Всякий теракт, казалось бы, должен отталкивать людей от религии. В конце концов, именно благодаря тому, что религиозное мышление ставит бога над человеком, фанатик способен оправдывать убийство некоей высшей, священной причиной. Не важно Ислам, или Христианство – любая религия сводит человека до “раба божьего”. Его жизнь всегда весит меньше, чем порядок божественного царства, и потому ею можно пренебречь. Тем более, когда речь о неверных. Не удивительно, что история религии написана кровью. Удивительно, что сегодня, после очередного исторического теракта, находятся люди, кричащие: “Террор не имеет религии”. Ну да, ведь это же известно, что Исламское Государство никак не связано с Исламом. Да и мы, молящиеся сегодня за Париж (#PrayForParis), делаем это исключительно светским образом. И, всё же, как так получается, что набор религиозно мотивированных действий осмысляется вне религиозного дискурса? Почему сострадание мы причисляем к христианским добродетелям, а расправу над иноверцами – к редкой психопатологии? Разве тот факт, что убийство во имя божества происходит регулярно, не доказывает, что такое убийство – это не просто частный случай, не просто осечка религиозного учения, но нечто ему свойственное?

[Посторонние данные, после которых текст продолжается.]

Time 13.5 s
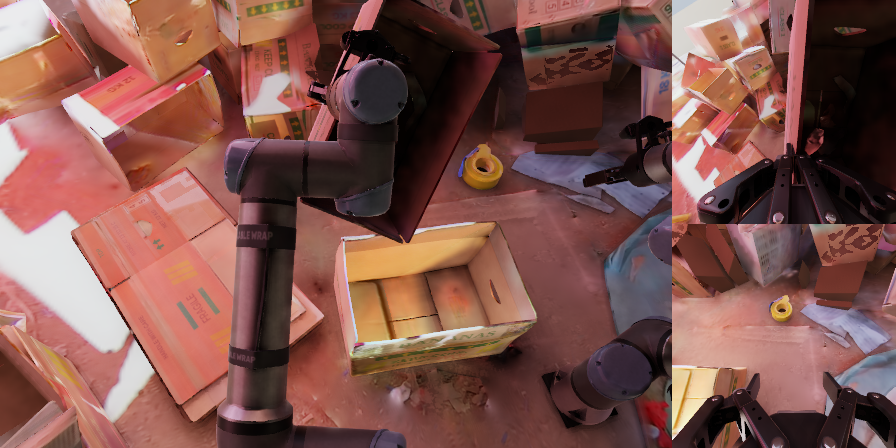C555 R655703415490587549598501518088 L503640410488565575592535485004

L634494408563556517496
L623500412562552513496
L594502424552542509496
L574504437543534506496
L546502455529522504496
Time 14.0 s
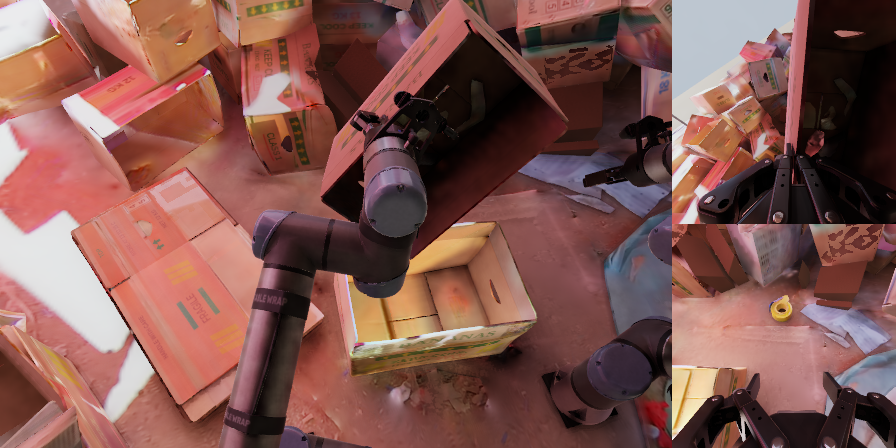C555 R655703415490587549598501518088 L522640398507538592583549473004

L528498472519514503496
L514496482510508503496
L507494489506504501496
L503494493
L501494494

Политкорректное вытеснение религиозного фактора из подобных трагедий указывает на отказ осмыслять их идеологические причины. Страх обвинить Ислам и прослыть расистом здесь не основной, скорее декоративный. Чего мы на самом деле боимся, так это признать, что в нас, белых европейских христианах, сидит аналогичная химера. Проблема ведь не в Исламе. Проблема в религии как таковой. Когда воображаемое начинает казаться реальным и, в одночасье, святым, неприкосновенным – жди беды. Можно сколько угодно повторять, что “бог – это любовь”, но всю свою историю сие любвеобильное существо насаждало себя огнём и мечом. Божество ревностно в своём культе. Апеллируя к Истине, оно допускает лишь одно её понимание – своё. Все прочие представляют угрозу. Для верующего человека его система убеждений – это не просто вопрос выбора. Это вопрос праведного и неправедного. Если креститься можно не только справа налево, то и молиться можно разным богам. Для любой монотеистической религии подобное отношение немыслимо. Отсюда – Крестовый поход и взорванная Пальмира.
Теракт не должен превращать нас в ксенофобов. Бороться нужно не с беженцами, спасающимся от войны, но с самим религиозным мышлением и его причинами в нас. Это не только невежество и страх смерти. Вера в бога является отражением нашего неверия в самих себя. Иначе зачем измышлять себе карающего родителя, на фоне которого каждый из нас лишь грешная вошь? "Ибо без бога нет порядка – только хаос и зло". Неужели без этих воздушных замков мы не способны любить и уважать друг друга? Неужели только страх наказания способен держать нас в узде? У наших возвышенных устремлений могут быть тысячи сосудов – вполне себе земных и непосредственных проектов – и, тем не менее, мы выбираем божество. Когда же оно отгрызает нам головы, мы говорим: "нет-нет, наш бог здесь не причём". И в этом тоже скрыта наша ненависть к себе.